How to Get Away From a Conversation Without Being Rude

Written by Christopher Lewis. Posted in Blog

get away from a conversationWe are all familiar with situations when we start to feel restless during conversation with someone.

There can be a number of reasons for that, including our emotional conditions, our ways of communicating.

Sometimes these are deeper problems at the level of personality, but whatever causes unease during the conversation, we can say that most people do not know how to solve this problem without causing even bigger discomfort – both for yourself and for the other interlocutor.

What brings most of us into an unpleasant situation during the conversation?

These are usually similar things to which some people are prone:

  • to continue to talk after shared enough information
  • begin to talk about the details that we do not want to know;
  • change the topic of the conversation.

And how most of us feel about it?

Also similar to most: with unrest, nervousness, feeling of disrespect of our time and personality...

If we do not react timely, we will start feeling angry.

We can always interrupt another person in an easy way

What probably comes to mind to many of us is to simply say: “Hey, I cannot listen to you anymore.”

It would be most fair and honest thing we can say. But it would not be understood the right way.
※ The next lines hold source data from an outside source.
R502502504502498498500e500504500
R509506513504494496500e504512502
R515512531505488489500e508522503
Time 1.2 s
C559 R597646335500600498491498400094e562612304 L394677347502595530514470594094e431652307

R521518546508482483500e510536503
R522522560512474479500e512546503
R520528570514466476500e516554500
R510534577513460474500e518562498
That would sound too harsh and hurt the feelings of another person, and neither we would feel good after that.

We can endure

We all know that this is a dead end.

Next time, the collocutor will behave in the same way and we will feel guilty because we did not made him clear that conversation was not pleasant to us.
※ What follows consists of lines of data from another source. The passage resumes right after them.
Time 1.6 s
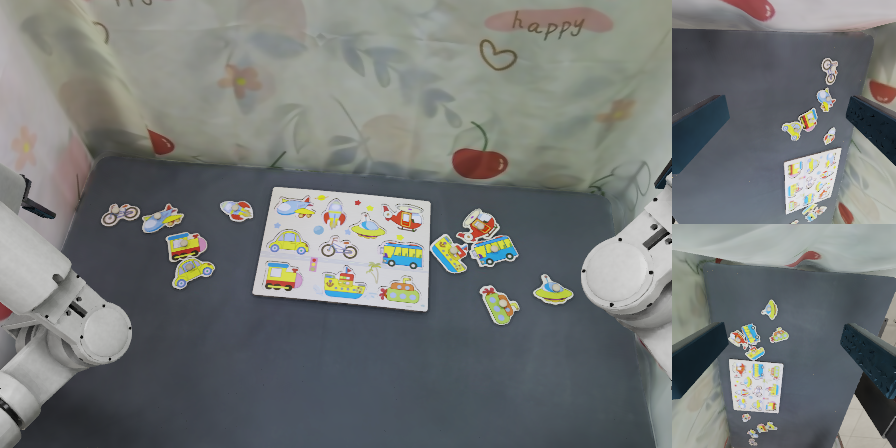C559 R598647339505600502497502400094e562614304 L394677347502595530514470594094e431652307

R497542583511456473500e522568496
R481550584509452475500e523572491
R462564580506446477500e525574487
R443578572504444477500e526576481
We can politely interrupt a conversation

Ask interlocutor about something that is important to him, in a way that requires clear and concise answer: “How is your daughter fit in a new city? I know she enrolled college.”
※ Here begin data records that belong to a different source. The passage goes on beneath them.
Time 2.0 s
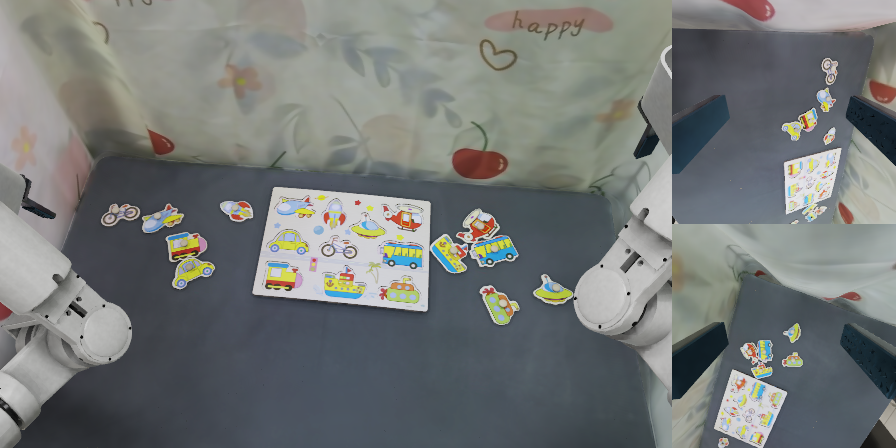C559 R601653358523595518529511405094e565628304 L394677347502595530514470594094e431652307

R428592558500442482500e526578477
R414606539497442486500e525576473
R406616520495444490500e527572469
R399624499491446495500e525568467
This way you will let them know that you are interested for their life, but at the same time you will interrupt their stream of thoughts, and after the response, you will be able to politely end the conversation: “I'm glad all is well/good, I hope we will talk (or see each other) again soon.”

We can give subtle signs

We usually use body language to give subtle hints:

  • impatiently looking at the watch
  • looking around as if expecting someone
  • hopping at the spot
  • step back to indicate that the next moment we might as well turn and walk away, as to make the interlocutor end up the conversation.

What if it fails?

  • “I really have to go now. It was very nice seeing (hearing from) you.”
  • “Conversation with you is truly pleasant, but I know you have a lot of duties and I do not want to detain you.
    Call me sometimes, to have lunch together and talk some more.”
  • “I think we have touched all the important issues, and now I have to hurry to finish other tasks.“

It is important to remember

People have various problems.

Some are lonely. Some are overloaded with life situations.

Some simply talk too much – it's their way of discharging energy.

Do not blame them for that, but at the same time do not expose yourself to unnecessary effort because doing so, you will not solve their problems, and you will make your own life and communication more difficult.